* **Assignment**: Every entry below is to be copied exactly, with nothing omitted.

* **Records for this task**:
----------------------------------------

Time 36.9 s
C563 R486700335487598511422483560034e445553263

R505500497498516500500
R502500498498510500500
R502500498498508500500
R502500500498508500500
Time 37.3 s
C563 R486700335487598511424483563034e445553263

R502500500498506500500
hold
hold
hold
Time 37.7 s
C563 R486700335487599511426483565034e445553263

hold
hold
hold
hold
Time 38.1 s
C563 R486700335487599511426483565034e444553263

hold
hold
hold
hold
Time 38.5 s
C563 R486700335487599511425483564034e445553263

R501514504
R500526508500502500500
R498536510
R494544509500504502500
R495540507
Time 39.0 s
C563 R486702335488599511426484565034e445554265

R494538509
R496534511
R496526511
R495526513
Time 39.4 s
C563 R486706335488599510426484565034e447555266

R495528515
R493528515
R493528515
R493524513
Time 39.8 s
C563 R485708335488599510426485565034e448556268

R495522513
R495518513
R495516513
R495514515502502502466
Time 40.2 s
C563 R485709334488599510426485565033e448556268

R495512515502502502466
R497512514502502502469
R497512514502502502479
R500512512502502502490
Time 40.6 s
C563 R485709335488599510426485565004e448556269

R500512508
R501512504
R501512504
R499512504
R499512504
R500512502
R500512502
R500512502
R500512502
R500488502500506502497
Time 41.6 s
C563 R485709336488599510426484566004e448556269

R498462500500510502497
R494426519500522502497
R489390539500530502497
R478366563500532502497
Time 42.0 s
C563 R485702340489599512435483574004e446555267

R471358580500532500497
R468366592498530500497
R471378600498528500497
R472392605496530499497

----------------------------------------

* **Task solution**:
Time 36.9 s
C563 R486700335487598511422483560034e445553263

R505500497498516500500
R502500498498510500500
R502500498498508500500
R502500500498508500500
Time 37.3 s
C563 R486700335487598511424483563034e445553263

R502500500498506500500
hold
hold
hold
Time 37.7 s
C563 R486700335487599511426483565034e445553263

hold
hold
hold
hold
Time 38.1 s
C563 R486700335487599511426483565034e444553263

hold
hold
hold
hold
Time 38.5 s
C563 R486700335487599511425483564034e445553263

R501514504
R500526508500502500500
R498536510
R494544509500504502500
R495540507
Time 39.0 s
C563 R486702335488599511426484565034e445554265

R494538509
R496534511
R496526511
R495526513
Time 39.4 s
C563 R486706335488599510426484565034e447555266

R495528515
R493528515
R493528515
R493524513
Time 39.8 s
C563 R485708335488599510426485565034e448556268

R495522513
R495518513
R495516513
R495514515502502502466
Time 40.2 s
C563 R485709334488599510426485565033e448556268

R495512515502502502466
R497512514502502502469
R497512514502502502479
R500512512502502502490
Time 40.6 s
C563 R485709335488599510426485565004e448556269

R500512508
R501512504
R501512504
R499512504
R499512504
R500512502
R500512502
R500512502
R500512502
R500488502500506502497
Time 41.6 s
C563 R485709336488599510426484566004e448556269

R498462500500510502497
R494426519500522502497
R489390539500530502497
R478366563500532502497
Time 42.0 s
C563 R485702340489599512435483574004e446555267

R471358580500532500497
R468366592498530500497
R471378600498528500497
R472392605496530499497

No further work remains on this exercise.